I can touch type both QWERTY and Dvorak. I usually type Dvorak, and the longer I type QWERTY, the more I get this mental fatigue of continually overriding what my fingers wanted to do. Using vim gives me a tinge of that feeling, that I wouldn't recognize as a hint of that feeling if I didn't know how the bigger version of the feeling feels after a day of typing QWERTY. It has something to do with the impedance mismatch of hitting keys in the wrong mode/forgetting what mode you're in (humans are terrible at moded interfaces) and throwing around a minilanguage for text editing in my head besides the actual task I need to do.

Saving 2 or 3 minutes of text editing a day isn't worth the aggravation.

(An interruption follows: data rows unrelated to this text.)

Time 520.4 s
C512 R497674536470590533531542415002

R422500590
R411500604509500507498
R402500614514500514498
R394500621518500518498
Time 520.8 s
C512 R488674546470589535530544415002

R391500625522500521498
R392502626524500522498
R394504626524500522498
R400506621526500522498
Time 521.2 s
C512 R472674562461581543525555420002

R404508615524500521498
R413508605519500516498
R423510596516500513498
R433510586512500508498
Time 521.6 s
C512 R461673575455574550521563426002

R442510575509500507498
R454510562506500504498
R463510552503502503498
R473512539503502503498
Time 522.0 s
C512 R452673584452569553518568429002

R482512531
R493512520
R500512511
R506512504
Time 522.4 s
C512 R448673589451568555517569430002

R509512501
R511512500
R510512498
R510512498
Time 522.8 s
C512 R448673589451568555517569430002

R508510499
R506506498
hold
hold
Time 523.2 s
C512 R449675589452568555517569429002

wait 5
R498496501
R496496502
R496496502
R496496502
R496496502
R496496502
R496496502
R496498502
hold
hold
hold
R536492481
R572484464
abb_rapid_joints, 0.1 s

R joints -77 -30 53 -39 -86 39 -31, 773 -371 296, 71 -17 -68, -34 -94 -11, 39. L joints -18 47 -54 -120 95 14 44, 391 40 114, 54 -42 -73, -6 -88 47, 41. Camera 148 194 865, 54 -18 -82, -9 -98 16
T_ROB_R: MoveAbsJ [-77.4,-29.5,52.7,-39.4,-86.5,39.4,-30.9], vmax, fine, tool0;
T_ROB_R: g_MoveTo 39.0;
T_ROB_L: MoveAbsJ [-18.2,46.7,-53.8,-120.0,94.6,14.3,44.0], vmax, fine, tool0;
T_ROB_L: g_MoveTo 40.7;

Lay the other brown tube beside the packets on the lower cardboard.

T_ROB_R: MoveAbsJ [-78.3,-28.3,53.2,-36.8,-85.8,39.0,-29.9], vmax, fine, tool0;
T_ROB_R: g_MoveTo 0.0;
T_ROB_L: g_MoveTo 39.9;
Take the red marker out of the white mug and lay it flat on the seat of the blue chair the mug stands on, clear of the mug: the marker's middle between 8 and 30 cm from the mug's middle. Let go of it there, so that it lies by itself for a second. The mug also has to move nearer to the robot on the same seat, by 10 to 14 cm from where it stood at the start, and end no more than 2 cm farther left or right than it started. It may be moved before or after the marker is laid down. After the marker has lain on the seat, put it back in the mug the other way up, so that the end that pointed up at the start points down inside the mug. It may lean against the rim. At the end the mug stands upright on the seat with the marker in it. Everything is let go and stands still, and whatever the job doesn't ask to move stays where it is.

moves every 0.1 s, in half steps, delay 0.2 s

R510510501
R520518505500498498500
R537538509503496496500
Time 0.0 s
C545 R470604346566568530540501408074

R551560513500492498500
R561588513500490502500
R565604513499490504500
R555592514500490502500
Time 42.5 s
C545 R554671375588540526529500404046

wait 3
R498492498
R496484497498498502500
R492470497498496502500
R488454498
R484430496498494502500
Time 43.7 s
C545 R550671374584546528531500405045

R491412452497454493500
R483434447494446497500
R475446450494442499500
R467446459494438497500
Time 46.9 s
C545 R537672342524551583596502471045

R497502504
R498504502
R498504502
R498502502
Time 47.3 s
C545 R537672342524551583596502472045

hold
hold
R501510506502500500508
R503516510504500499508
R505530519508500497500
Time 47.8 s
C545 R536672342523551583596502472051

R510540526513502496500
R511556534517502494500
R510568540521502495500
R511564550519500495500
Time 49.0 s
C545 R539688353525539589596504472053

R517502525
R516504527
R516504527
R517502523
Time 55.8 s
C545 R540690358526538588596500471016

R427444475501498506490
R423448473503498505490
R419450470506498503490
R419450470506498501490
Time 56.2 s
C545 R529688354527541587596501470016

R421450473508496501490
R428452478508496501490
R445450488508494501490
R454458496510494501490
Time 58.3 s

I would say you can feel like you have a godlike sense of power over the text, like you're playing Age of Empires. Some people probably like that, and equate it with productivity and time-savings. It's optimizing for the wrong thing.

1 comments

It worked out the opposite way for me. Using vim bindings keeps me in flow. If I don't have them I get aggravated, every time I have to slog through an inconvenient editing task because I changed my mind about some bit of code. It's not the seconds I save that makes me more productive, it's the mental state it helps me stay in.

It doesn't resonate with everybody, but I think it's going too far to say it's optimizing for the wrong thing.